Strong Economic Rebound & Earnings

On this day, we extend our deepest gratitude to our veterans and their families for their sacrifices on behalf of our nation. The freedoms we enjoy can never be taken for granted, including the freedom to vote, which a record number of Americans did in this recent election. Interestingly, since 1929, the market returns have been remarkably similar whether one party controlled both the Presidency and both chambers of Congress or whether there was a split government. Which party controls the Senate will be determined in a run-off election for both seats in Georgia on January 5. For the rest of the country, it is a relief that the airwaves, text messages and phone calls are no longer filled with political ads 24/7.

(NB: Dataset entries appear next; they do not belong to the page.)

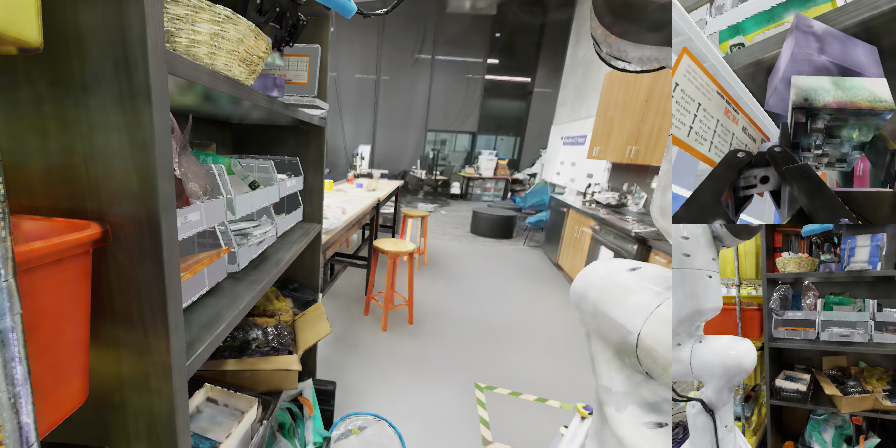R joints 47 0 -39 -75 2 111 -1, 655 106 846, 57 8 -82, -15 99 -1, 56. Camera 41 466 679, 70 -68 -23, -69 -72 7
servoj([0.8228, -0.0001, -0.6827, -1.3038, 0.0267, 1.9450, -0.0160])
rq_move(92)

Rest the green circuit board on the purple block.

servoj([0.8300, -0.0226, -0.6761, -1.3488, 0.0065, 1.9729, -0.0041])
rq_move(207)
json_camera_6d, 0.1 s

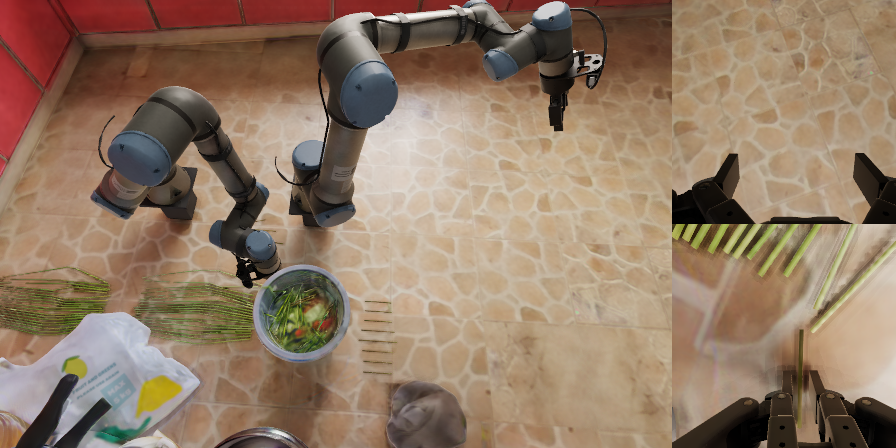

Chief financial officers and small businesses will be watching issues like the response to the coronavirus pandemic, fiscal stimulus, taxes, trade, health care and wages. For investors, earnings and interest rates will be the key determinants of the direction of the capital markets. Improving economic activity and stronger than expected corporate earnings helped the S&P 500 rally strongly from the October lows.


The U.S.’s gross domestic product (GDP) saw a record increase from July through September, reversing about two-thirds of the plunge it took in the second quarter. Housing and durable consumer goods made up the bulk of the gain, with the service economy continuing to struggle. However, very promising news on the vaccine front this week has raised hopes for those beleaguered industries. There has been a huge disparity in the performance of market sectors this year (technology is up 36% while energy is down 45%) as investors identified winners and losers from the coronavirus pandemic and lockdown. Those performance differentials could narrow when vaccines and therapeutics are widely available.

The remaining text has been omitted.